O clima de afeto envolve toda a instituição, desde a fala de Nicolly, sobre não ter bullying lá dentro, até o depoimento experiente do próprio Tião. Além de acompanhar o cotidiano da instituição, ele vive sendo abordado na rua por ex-alunos que querem abraçar, agradecer pelas oportunidades.

Tião Araújo fundou o Instituto Vida Real há 18 anos. Foto: José Bismarck.

“A gente não pode estar distante deles, porque muitos desses garotos são garotos que não têm pai, não têm mãe e, assim, são garotos que nos vêem como uma referência pra vida deles, então a gente tem que estar muito próximo”.

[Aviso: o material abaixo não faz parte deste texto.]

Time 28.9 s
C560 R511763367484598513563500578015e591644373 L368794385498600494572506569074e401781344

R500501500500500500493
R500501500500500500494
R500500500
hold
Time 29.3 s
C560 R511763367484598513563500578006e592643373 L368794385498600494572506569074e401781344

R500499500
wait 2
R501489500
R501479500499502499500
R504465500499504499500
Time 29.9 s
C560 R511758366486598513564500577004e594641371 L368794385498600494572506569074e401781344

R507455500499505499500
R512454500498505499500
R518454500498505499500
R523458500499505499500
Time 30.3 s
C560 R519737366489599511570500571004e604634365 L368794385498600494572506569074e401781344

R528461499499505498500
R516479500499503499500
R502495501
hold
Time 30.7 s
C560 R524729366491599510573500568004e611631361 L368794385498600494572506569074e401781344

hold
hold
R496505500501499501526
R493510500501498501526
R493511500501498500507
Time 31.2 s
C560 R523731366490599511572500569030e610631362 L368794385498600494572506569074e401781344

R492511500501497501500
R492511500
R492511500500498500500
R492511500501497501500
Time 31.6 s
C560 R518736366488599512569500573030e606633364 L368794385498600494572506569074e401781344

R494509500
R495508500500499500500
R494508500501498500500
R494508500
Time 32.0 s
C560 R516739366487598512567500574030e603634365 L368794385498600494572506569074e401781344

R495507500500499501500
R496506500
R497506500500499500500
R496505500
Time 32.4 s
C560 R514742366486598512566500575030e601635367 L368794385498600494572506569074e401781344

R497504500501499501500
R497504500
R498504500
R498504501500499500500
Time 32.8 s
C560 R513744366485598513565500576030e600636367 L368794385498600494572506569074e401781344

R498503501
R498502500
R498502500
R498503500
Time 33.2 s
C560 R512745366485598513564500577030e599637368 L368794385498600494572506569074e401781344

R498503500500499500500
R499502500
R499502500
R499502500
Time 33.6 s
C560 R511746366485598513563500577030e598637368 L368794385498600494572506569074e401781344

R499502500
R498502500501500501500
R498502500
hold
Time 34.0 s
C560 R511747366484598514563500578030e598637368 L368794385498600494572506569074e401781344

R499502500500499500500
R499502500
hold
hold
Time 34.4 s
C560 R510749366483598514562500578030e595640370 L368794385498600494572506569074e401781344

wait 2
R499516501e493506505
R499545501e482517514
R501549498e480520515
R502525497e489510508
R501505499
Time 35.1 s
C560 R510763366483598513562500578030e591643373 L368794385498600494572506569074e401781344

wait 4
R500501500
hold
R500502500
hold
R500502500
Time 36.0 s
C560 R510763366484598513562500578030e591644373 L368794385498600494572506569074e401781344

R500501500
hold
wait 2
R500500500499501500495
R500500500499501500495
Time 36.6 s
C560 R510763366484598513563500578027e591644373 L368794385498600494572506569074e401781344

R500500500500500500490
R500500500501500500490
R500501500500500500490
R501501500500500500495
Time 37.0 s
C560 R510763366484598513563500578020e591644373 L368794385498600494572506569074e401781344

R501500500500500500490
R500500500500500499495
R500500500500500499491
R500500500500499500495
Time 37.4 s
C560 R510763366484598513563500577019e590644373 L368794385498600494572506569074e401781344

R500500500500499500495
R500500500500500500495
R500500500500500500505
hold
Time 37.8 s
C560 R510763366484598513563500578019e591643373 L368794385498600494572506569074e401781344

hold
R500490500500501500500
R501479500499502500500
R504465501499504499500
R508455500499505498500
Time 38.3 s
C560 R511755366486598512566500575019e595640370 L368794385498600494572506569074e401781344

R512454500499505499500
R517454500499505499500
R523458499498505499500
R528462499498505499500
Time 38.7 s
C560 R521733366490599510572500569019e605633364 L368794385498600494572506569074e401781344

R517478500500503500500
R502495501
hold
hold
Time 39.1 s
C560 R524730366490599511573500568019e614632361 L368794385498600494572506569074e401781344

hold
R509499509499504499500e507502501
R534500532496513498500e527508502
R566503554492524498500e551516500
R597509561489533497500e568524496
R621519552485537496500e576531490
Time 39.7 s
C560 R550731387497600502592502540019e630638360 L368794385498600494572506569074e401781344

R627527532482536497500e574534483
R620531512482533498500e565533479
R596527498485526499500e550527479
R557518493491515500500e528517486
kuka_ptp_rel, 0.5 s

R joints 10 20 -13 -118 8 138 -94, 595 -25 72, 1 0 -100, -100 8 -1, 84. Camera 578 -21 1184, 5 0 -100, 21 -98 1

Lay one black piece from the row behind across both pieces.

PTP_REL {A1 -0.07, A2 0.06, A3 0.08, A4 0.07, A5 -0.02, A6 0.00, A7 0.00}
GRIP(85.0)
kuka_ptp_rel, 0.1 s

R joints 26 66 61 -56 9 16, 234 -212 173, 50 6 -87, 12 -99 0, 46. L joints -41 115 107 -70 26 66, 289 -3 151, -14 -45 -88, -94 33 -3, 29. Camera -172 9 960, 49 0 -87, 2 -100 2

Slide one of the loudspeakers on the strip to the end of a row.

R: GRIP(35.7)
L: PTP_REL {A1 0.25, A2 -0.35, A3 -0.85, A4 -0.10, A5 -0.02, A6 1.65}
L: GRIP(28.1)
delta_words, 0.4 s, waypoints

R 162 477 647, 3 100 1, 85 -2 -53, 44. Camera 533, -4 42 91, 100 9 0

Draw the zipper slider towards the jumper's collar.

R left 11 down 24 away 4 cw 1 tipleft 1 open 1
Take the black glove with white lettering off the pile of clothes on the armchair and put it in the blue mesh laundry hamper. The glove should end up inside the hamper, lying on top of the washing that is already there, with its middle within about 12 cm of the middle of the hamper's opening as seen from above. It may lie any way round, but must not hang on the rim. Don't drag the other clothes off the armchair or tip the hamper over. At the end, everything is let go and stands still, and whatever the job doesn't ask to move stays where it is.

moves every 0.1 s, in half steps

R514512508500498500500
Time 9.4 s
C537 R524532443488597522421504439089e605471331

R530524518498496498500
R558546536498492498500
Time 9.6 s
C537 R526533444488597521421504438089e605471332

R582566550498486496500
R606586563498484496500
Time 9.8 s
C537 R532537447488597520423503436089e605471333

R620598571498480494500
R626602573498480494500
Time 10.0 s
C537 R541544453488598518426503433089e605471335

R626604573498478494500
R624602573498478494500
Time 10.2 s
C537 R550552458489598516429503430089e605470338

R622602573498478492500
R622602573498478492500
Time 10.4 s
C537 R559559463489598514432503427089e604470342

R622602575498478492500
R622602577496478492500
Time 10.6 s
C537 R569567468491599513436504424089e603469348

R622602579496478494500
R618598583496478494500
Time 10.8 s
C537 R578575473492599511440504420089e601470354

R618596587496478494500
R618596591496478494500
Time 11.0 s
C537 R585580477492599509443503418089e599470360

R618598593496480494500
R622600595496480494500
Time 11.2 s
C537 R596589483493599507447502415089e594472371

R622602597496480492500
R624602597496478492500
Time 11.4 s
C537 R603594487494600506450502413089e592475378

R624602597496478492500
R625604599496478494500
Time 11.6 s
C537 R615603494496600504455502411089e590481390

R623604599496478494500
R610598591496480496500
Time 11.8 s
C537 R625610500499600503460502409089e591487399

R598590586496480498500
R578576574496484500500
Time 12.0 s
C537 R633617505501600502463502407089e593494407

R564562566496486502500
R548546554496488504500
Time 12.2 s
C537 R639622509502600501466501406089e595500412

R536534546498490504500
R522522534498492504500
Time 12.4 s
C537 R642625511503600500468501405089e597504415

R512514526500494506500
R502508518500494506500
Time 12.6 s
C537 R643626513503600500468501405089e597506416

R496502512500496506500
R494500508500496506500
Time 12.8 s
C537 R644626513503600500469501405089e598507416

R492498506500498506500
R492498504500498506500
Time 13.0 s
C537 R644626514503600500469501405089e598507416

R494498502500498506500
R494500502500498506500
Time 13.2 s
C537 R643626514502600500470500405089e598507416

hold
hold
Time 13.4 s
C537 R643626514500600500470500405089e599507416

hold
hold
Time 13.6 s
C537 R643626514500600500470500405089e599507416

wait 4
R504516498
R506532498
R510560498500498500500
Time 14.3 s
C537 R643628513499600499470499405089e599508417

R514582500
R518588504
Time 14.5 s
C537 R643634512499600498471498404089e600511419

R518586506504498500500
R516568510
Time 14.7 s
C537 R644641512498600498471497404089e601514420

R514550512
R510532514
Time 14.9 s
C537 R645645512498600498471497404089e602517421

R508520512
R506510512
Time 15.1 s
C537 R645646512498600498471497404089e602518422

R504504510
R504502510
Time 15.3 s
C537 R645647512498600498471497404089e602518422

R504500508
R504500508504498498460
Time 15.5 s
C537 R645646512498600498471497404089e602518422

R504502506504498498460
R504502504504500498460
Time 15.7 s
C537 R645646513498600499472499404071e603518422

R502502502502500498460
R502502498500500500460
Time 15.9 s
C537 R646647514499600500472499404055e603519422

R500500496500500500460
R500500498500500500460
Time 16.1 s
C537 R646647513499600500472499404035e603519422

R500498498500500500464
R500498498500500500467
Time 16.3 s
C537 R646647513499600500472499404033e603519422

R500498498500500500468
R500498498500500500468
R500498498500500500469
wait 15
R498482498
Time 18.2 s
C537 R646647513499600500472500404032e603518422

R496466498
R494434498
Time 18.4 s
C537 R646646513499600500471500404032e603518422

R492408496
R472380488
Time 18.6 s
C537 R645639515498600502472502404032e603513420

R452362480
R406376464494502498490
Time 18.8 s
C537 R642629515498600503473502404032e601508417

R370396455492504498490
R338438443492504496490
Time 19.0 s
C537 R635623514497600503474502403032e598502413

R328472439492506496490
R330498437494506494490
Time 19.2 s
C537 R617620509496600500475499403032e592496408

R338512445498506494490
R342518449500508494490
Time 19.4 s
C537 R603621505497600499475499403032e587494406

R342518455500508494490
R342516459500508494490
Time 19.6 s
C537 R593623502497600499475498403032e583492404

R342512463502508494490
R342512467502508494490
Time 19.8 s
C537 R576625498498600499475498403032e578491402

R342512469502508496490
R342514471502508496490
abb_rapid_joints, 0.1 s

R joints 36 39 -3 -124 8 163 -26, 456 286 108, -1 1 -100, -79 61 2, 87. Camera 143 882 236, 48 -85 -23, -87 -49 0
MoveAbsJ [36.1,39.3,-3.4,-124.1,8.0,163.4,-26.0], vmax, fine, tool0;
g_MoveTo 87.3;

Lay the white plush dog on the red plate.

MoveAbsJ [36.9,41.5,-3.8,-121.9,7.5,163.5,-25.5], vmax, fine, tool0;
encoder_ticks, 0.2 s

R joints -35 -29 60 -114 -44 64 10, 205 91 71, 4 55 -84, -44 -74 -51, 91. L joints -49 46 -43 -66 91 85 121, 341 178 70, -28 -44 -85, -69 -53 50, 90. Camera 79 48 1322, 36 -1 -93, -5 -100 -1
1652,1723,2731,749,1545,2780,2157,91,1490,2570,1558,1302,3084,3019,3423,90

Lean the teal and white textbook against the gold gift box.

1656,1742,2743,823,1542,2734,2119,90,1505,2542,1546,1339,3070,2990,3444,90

Tião Araújo, fundador do Vida Real

Para conhecer melhor e participar de algum projeto do Vida Real basta comparecer ao local com o RG e comprovante de residência. A equipe irá fazer o cadastro e, havendo vaga, a pessoa é chamada.
Endereço: Rua Teixeira Ribeiro, 904, Fundo. Nova Holanda, Maré.
Telefone: 3866-6761

Veja mais fotos do espaço:

A horta comunitária tem 10 canteiros, configurados no modelo de agrofloresta unindo frutos, legumes e verduras. Os alunos ajudam no cuidado. Foto: José Bismarck.
Todas as crianças e adolescentes passam pelo reforço escolar. Foto: José Bismarck.
Adultos podem fazer curso no laboratório de elétrica do Instituto, aprendendo instalação predial. Foto: José Bismarck.